Monday, September 13, 2010

Sell Out

I like to juggle several projects at once. I heard once that if, as a writer, you have to choose between working on the only project you have going and not writing, you'll choose not writing. However, if you have to choose between working on this project or that project or not writing [still], you are much more likely to be productive. With the former you have a 50-50 chance of being productive. With the latter you have a 66-33 chance [or, as HW Guy said, 25-25-50. It's still 50-50. I disagree] of getting something done.

I said the other day that I have an index card with my list of projects taped next to my light switch. There are five projects on that list. I try to work on at least two a day in some capacity.

Blog posts do not count.

Today I reread "Keys to the Garden." As per most writing advice I've ever heard, once I finished Draft #3, I put away the script for a while. It's riddled with holes and inconsistencies and scenes that made me cringe while I was writing. But I put it away and didn't think about it. Since it's been about a month since I celebrated the promise of rewrite #4, I had to take time to reacquaint myself with the story. I took myself to a coffee shop, ordered a mint mocha [because the only way to drink coffee is when it's disguised as something else], and reread the whole script with minimal interruptions.

I tried not to make a lot of notes, or even any judgments. I jotted down a handful of things that I wanted to chance on a legal pad as I went, crossed out a few extraneous words, but for the most part, I just reabsorbed my story. The work of actually wrestling with it will probably start with notecarding [AGAIN] as I rework some plot problems before I cut and edit and delete and rewrite and subtextualize the heck out of those 88 pages.

I love this story. I do. The characters, the dilemma, the eternal good versus evil battle. The mythos, the magic, the pain, the death. It's one of my favourite, if not my favourite, scripts that I've written.

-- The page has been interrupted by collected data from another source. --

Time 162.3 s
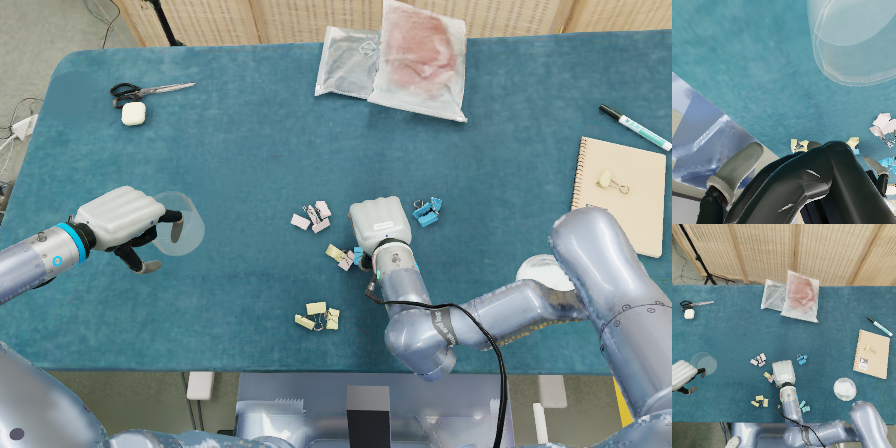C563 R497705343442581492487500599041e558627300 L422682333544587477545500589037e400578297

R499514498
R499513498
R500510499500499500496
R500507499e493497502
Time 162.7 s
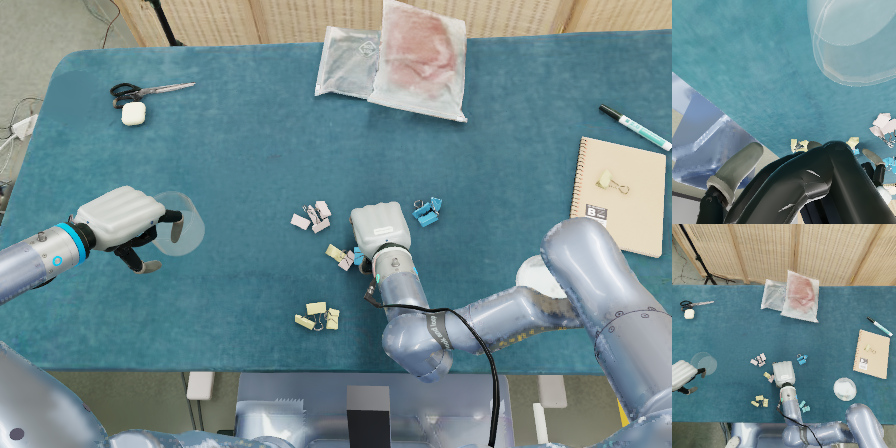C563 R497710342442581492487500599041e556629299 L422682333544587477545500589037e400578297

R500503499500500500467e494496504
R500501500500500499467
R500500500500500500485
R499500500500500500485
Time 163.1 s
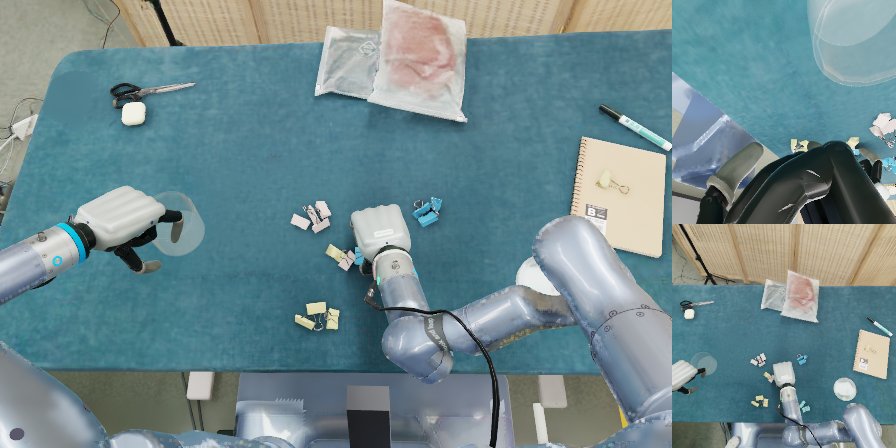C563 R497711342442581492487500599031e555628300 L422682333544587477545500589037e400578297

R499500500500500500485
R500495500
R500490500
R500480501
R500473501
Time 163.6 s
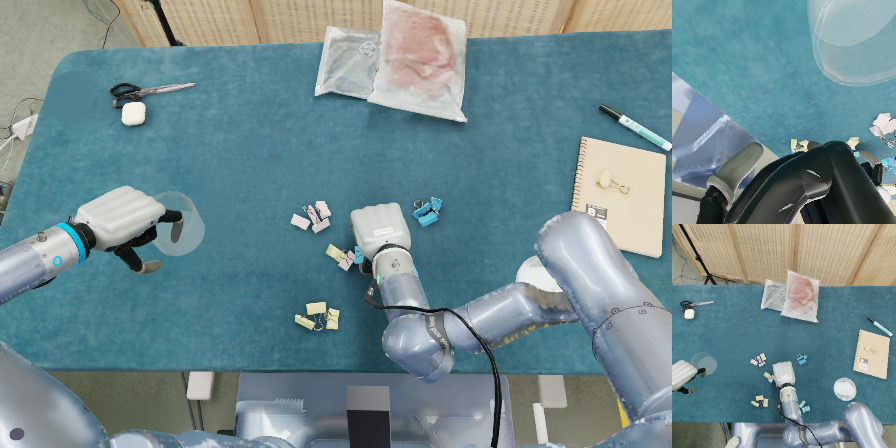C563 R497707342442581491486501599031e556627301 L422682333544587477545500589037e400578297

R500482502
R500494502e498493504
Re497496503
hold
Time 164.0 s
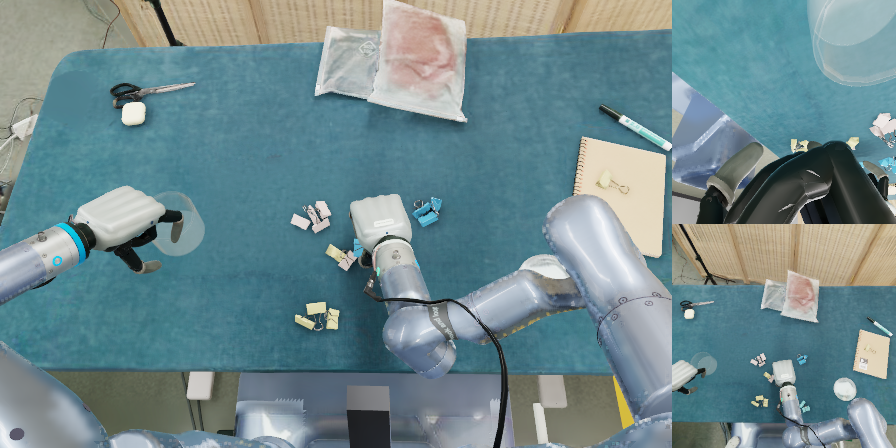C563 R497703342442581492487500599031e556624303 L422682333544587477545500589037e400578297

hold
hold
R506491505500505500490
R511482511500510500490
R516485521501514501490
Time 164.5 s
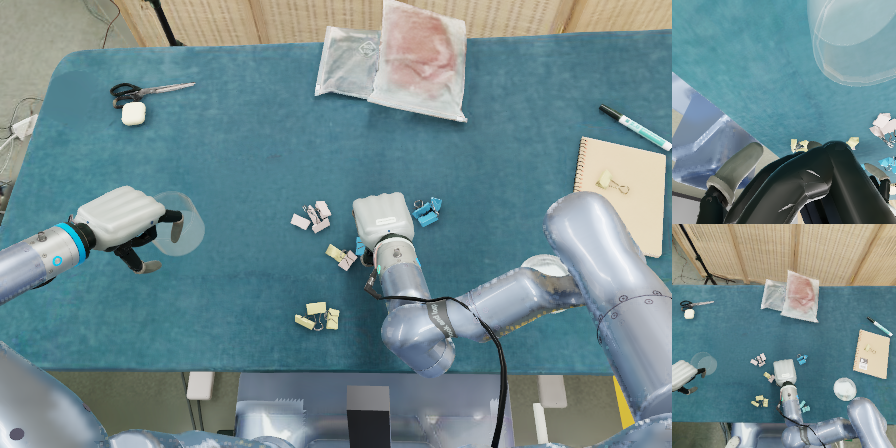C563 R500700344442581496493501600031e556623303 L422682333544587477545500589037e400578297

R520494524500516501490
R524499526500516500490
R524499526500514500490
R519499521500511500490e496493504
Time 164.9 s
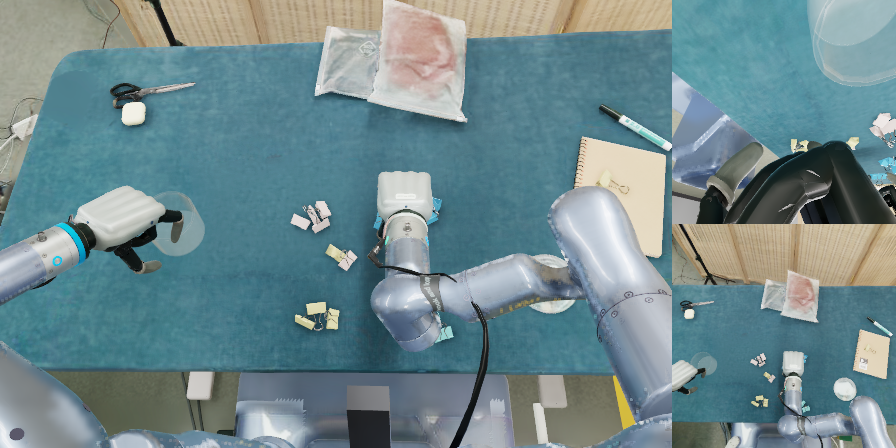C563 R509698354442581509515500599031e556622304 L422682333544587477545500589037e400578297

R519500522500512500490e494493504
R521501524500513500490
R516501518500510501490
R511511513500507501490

I don't think it'll ever sell.

As I was rereading the script, even as I was rediscovering my attachment to it, I could hear the negative reviews. Predictable plot, simple characters, irrelevant. But I also consider those critiques to be strengths of the script. In a good versus evil story, aren't all your characters in some way simple? This one's good... and this one's evil. The complexities are there, but sometimes I worry the epic battle between good and evil has been disregarded out of hand as passe.

Also it's a pretty spiritual story. Like, really spiritual. If you think the Chronicles of Narnia got some flack...

I adore this story. I know that it's so far from perfect now, that maybe some of my concerns would be solved with more and more rewrites, and I could carry it for years. The current plan is to finish Draft #4, make it polished and pretty, then pass it along to a few people who can give me real writer's notes, friends in the industry, former professors, etc. Let them get back to me with brutal honesty [the kind that writer's notes are famous for]. Read and consider their notes and decide what to do next. But at what point do I make a business decision instead of an artistic decision? At one point do I decide that, even if I don't think the story is irrelevant, it is if no one will read it? How many drafts, hours, mint mochas, until I let it go?